Energies, 2024, vol. 17, issue 22, 1-25

Abstract: In this study, finite element software was used to simulate seepage at the core scale, the stress sensitivity of the shale core of the stripe layer and fractures was evaluated, and the production optimization design of reservoir C in block B of the oilfield under different fracturing parameters and wellbore parameters was simulated. The coupled finite element model of reservoir seepage stress was established; the pore elasticity model was used to determine the reservoir deformation; the seepage followed Forchheimer’s law and Darcy’s law; and finally, the liquid production was calculated to optimize the production plan. The results showed that the permeability under the same stress conditions increased nonlinearly with the increase in the striatal angle at the core scale, the permeability under the same effective stress conditions decreased gradually with the increase in the shale/fringe thickness ratio, and the elastic modulus and Poisson’s ratio of the proppant decreased. The permeability stress sensitivity was stronger.
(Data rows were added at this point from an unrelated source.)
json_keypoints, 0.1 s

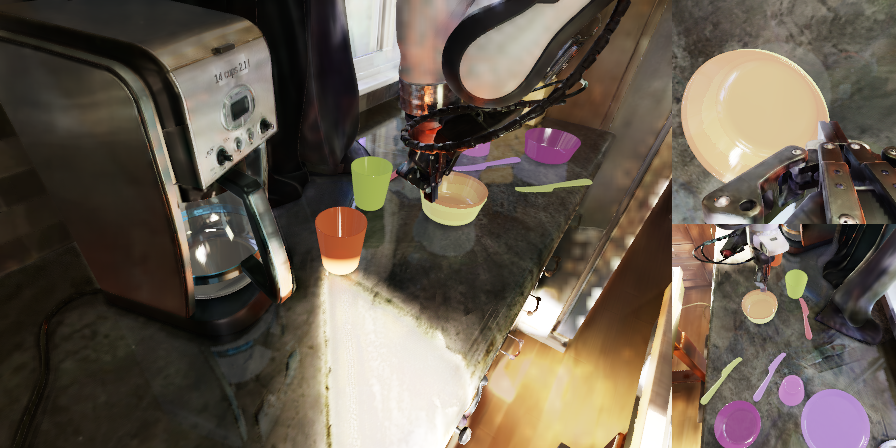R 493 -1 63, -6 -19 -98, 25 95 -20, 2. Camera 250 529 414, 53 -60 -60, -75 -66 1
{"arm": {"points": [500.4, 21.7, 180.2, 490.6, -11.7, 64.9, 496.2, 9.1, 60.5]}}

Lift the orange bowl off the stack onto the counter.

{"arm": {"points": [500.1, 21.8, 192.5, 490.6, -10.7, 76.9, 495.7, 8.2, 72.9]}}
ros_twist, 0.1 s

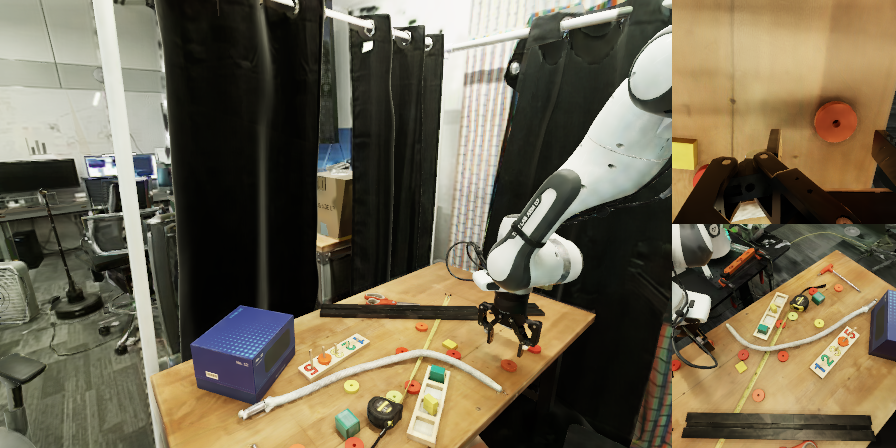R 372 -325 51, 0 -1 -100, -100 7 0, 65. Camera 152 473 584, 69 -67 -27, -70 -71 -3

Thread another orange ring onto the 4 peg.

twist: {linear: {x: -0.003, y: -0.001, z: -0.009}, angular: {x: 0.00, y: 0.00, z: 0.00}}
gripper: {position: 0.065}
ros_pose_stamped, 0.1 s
In the reservoir-scale model, the production pressure difference was the most significant factor affecting shale oil production, followed by the number of fractures and the length of the horizontal zone wellbore, and the elastic modulus of the proppant and Poisson’s ratio had the least impact on production.

Keywords: shale oil reservoirs; finite elements; numerical simulation; stress sensitivity; cracks (search for similar items in EconPapers)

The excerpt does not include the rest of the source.